I’m sure that’s exactly what my father wanted.
He was ten minutes late. Undoubtedly, that was intentional too. He wanted me to sit there alone, agonizing over my fate. By the time he arrived, I’d be so anxious and inside my head that there’d be no arguing. He’d dole out my punishment, and I’d take my licks without protest or complaint.
Finally, a door slid open at the far end of the mess, and there he stood. He took a moment to regard me with some rehearsed disappointment before marching toward where I was seated. When he sat opposite me, he didn’t offer the slightest acknowledgment. Not a smile. Not a nod. Nothing. Instead he slapped a rigid file folder down on the table and slowly leafed through its contents. All my disciplinary reports, including Gentry’s latest.
Paper. A nice touch. It added to the ceremony of my punishment ritual. I watched as he licked his fingers and turned each page slowly, his head down, shaking ever so slightly in frustration.
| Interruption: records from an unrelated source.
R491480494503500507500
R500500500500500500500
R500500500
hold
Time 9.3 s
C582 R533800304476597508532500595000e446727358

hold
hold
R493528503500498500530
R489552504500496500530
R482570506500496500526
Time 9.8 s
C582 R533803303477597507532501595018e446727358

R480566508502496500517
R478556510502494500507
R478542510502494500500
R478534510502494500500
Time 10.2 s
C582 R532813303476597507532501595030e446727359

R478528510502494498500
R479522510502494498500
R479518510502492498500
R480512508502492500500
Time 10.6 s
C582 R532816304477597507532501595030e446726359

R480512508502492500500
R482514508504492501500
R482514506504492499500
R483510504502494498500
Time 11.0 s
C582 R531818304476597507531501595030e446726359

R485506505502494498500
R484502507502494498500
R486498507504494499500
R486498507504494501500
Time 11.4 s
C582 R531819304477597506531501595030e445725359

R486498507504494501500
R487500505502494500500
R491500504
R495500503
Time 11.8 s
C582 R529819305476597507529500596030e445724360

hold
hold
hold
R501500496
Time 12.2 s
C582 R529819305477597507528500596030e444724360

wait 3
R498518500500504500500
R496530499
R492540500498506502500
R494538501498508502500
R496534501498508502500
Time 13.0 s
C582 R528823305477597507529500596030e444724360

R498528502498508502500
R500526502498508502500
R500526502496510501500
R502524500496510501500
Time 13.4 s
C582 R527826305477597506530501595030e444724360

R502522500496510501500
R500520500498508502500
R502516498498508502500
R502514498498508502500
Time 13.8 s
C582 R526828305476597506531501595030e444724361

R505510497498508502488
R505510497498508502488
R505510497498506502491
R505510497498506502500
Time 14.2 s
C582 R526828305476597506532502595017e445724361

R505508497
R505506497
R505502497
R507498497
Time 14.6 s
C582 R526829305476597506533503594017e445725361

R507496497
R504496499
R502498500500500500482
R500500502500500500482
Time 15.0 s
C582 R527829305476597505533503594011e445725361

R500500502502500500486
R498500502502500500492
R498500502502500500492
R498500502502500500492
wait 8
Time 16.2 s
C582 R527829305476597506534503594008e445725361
I focused on the deep graying at his temples.
Eventually he looked up and leaned forward. It was hard to escape the metaphor of the wide shadow his broad shoulders cast over me. “I’m finding it difficult not to be insulted.”
“Insulted? Insulted by what?”
“That you can sit there across from me, look me in the eyes, and honestly believe I don’t know exactly what you’re up to.”
“Dad, I . . .”
The creases in my father’s forehead scrunched more tightly together. “Are you having trouble seeing my uniform from where you’re sitting, Cadet Marshall?”